The Pamphleteer’s 2024 Comprehensive Film Guide
Revisit our most anticipated films of 2024.
Superhero Best Bet
Deadpool & Wolverine (July 26): The Merc with the Mouth officially joins the MCU after that exhausting half-decade Disney/Fox merger. This time, some multiversal rift leads to a bro out with Hugh Jackman’s Wolverine chocked full of hilarious one-liners and, likely, the other classic X-Men cameos Marvel’s been teasing since the last Doctor Strange. Thanks to the strikes and the failure of The Marvels, this is the only official release from the comics giant on the schedule. They better make it count.
Kraven The Hunter (August 30): Sony hasn’t had the best of luck with its Spider-Man spinoffs, but a hard-”R” rating and director J.C. Chandor (A Most Violent Year, Margin Call) in charge may change all that. Aaron Taylor-Johnson plays the son of a mafioso whose passion for game hunting extends to his vigilante activities when he ingests some special herbs. It may just be good enough to make everyone realize Madame Web wasn’t that bad. Or not.
Superfluous, but Still Fun: Madame Web (February 14)
Also on Tap: Venom 3 (November 8)
Most Worthwhile Sequels/Remakes
Dune: Part 2 (March 1): As Wonka proved, Timothée Chalamet knows how to choose his roles. Dune picks up right where its impressive first chapter left off. Eccentric candy purveyor. Fireplace-Staring Sufjan Stevens Fan. Classic American Lit Emo Boy. Cannibal from Kentucky. Is there anything Timmy can’t do, especially with the help of Zendaya, Josh Brolin, Austin Butler, Anya Taylor-Joy, and Florence Pugh?

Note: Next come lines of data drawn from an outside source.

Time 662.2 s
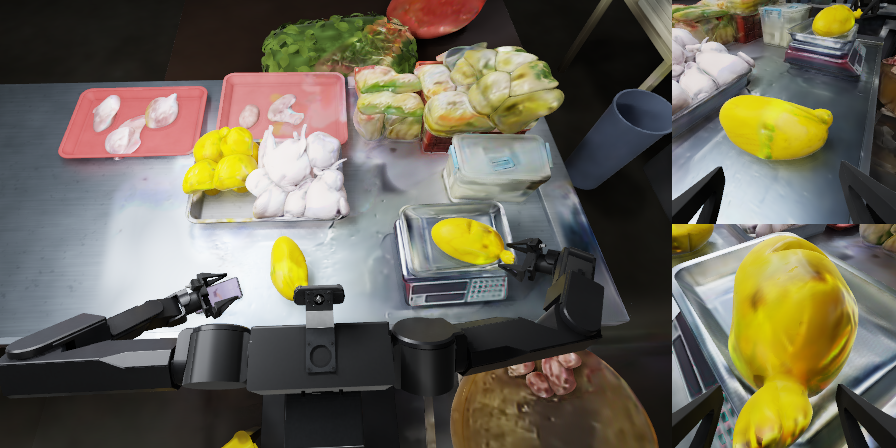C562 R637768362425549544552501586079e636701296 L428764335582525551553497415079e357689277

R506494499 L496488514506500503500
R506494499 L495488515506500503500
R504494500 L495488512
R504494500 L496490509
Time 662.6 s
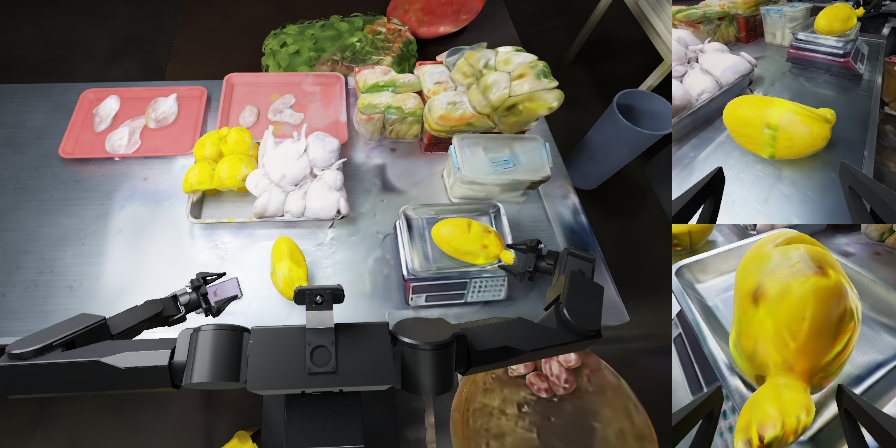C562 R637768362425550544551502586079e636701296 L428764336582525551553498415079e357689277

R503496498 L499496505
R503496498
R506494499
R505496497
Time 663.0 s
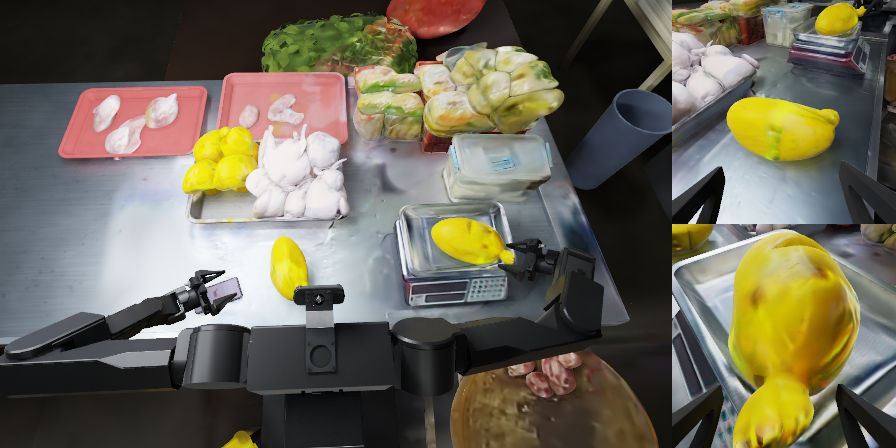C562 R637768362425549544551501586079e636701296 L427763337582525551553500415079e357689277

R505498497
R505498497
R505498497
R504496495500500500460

Ghostbusters: Frozen Empire (March 22): The last entry in the stalwart 80s franchise bypassed the worst tendencies of nostalgia and had something to say about trusting the science. This time Busters old (Bill Murray, Dan Aykroyd, Ernie Hudson, and Annie Potts) and new (Paul Rudd, Carrie Coon, McKenna Grace, Finn Wolfhard, Patton Oswalt) face a supernatural force that goes full Queen Elsa on New York City. Blockbuster moviegoing may well peak early this year.

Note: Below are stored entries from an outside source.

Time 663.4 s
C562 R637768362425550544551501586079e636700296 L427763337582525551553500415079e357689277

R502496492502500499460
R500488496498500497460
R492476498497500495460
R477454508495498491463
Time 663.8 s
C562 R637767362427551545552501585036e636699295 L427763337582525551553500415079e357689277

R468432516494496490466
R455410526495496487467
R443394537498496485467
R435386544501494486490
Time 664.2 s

Alien: Romulus (August 16): Details are scarce on the latest franchise installment beyond that it takes place between Alien and Aliens. But if anyone can pull off succeeding Sigourney Weaver as a rough-and-tumble heroine, it’s Priscilla’s Cailee Spaeny. Not to mention, director Fede Alvarez has an enviable track record for resurrecting moribund horror franchises (2013’s Evil Dead) and creating a sense of compelling claustrophobia (2016’s Don’t Breathe).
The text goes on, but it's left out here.